Aku perlahan membuka kedua mataku, dan mendapati seorang Wanita separuh baya di depanku. Sebelum aku menyadari keberadaanku, wanita itu sudah mengamit bahuku, menuntunku menuju sebuah tangga yang terbuat dari marmer putih, selaras dengan seluruh lantsi ruangan itu. Sebuah ruangan yang sangat luas terpampang didepanku, dengan berbagai furniture yang sangat mahal tersebar disepanjang ruangan, dan di pojok ruangan itu terdapat sebuah piano berwarna putih. Belum selesai kedua mataku menyapu panorama ruangan itu, suara wanita itu membuyarkanya.
"Ayo naik ke kamarmu sayang, kasihan sekali... engkau terlalu keras belajar hari ini"
Wanita itu memapahku menaiki tangga dengan sangat berhati-hati. Tangga itu menuju sebuah Kamar, mugkin sebuah kamar yang sangat luas, karena daun pintunya saja bermodel kupu tarung (dua daun pintu yang saling bertangkup). Didepan pintu kamar, wanita itu melepaskan gamitanya di bahuku, membuka pintu kamar, dan seraya mendaratkan ciuman di kedua pipiku dia berkata,
"Sudah, beristirahatlah sayang. Biar buku dan perlengkapan sekolahmu itu, suster ysng membereskanya" kata wanita itu dengan rasa hawatir.
Seperti Kerbau yang dicocok hidungnya, aku menurut saja semua perkataannya. Setelah puas mencium kedua pipiku lagi, wanita itu pun pergi meninggalkanku di dalam kamar itu sendiri. Sebuah kamar yang sangat luas, seukuran rumah ibuku. Bercat putih bersih, berhias lukisan pemandangan alam yang sangat indah.
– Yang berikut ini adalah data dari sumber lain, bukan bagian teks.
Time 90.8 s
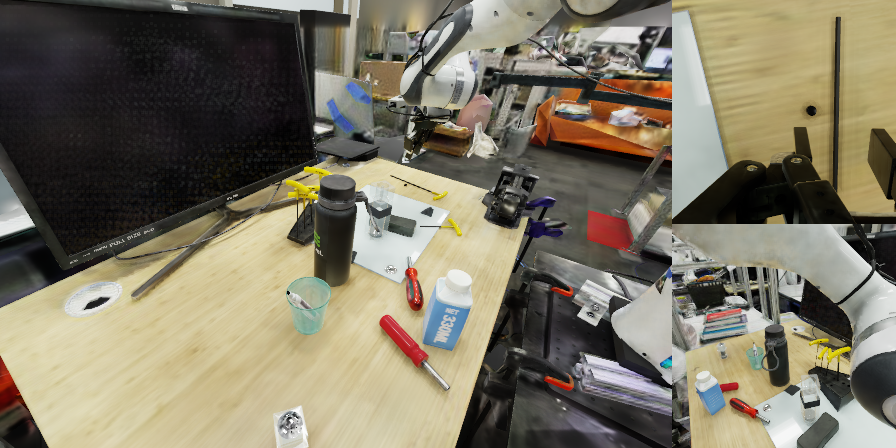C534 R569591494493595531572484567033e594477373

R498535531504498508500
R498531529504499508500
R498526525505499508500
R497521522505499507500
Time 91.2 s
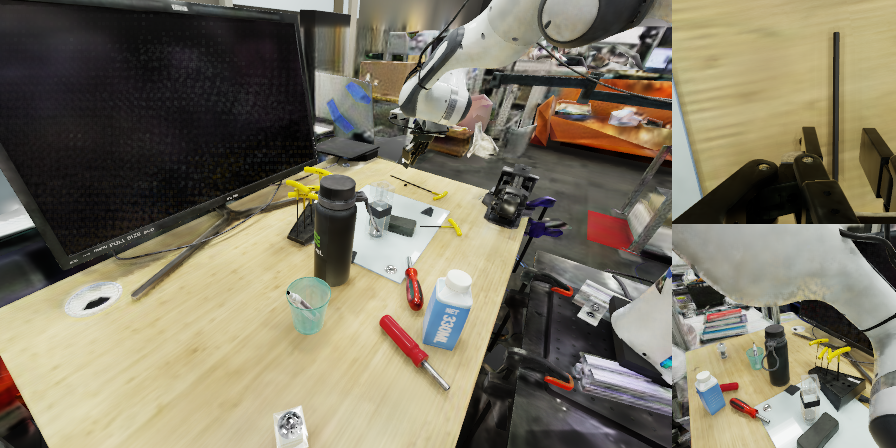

Ada terpasang disana, sebuah salib kayu. Ini rumah seorang Nasrani?. Di bawahnya ada rak berisi mainan-mainan, dan rak buku-buku, dan sebuah gitar bersandar di pojok kamar. Aku coba membuka pintu sebuah lemari, aku sangat terkejut melihat isinya. Puluhan jas-jas mahal, dan tumpukan rapi kaos juga baju yg trended.
Setelah puas mengelilingi kamar itu, aku segera menuju sebuah cermin yang besar di sudut kamar itu. Betapa terkejutnya aku melihat bayangan cermin di hadapanku, ternyata aku adalah anak kecil yang kulihat di pasar tadi. Lalu, dimanakah tubuh Joronoku?. Bagaimana bisa terjadi, jiwa 47 tahunku terjebak di dalam tubuh bocah 10 tahun ini?. Lalu, jiwa siapakah yang bersemayam di tubuh Joronoku?. Allohu Akbar! Bahkan jiwa muslimku, kini bersemayam di tubuh bocah Nasrani.